Because various meditation practices have been practiced for thousands of years, there are numerous different ways to describe what meditation is and how exactly it works. Webster’s dictionary defines meditation as “quiet time spent in thought,” which can be done with religious purposes or intentions in mind, but can also be done without these. (1) Others describe meditation as a practice of focusing the mind, training our attention, learning to recognize your own thoughts and habits, and even giving yourself a giant reality check by snapping out of the mind’s ongoing “trance.”
The practice of meditation has numerous health benefits that extend beyond simply managing stress. Read on to learn how guided meditation can improve your outlook on life in conjunction with your physical well-being.

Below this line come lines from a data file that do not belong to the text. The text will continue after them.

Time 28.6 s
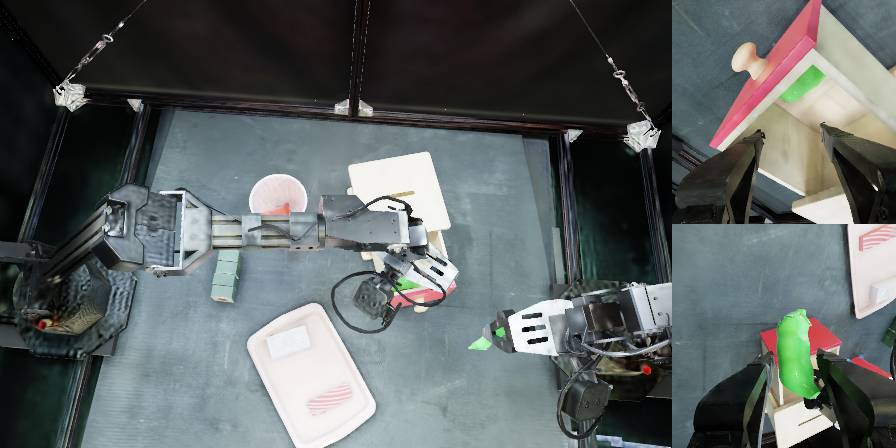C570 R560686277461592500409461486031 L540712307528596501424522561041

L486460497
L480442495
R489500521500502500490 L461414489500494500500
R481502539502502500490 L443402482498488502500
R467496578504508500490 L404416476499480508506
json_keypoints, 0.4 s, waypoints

Benefits of Guided Meditation
Meditation is truly a brain-changing experience, and this is now being proven time and time again in the field of neuroscience thanks to the discovery of “neuroplasticity.” Neuroplasticitydescribes how the brain can actually reshape itself, its chemical pathways and cells by adapting to our thought patterns, environments and experiences. Our own thoughts an perceptions about our lives help shape our physical brain structures. (2) In other words, the more we train for “positive thinking” and handling stress skillfully using guided meditation, the likelier we are to think positive things in the future and see the world in a more optimistic way (of course, the opposite it also true).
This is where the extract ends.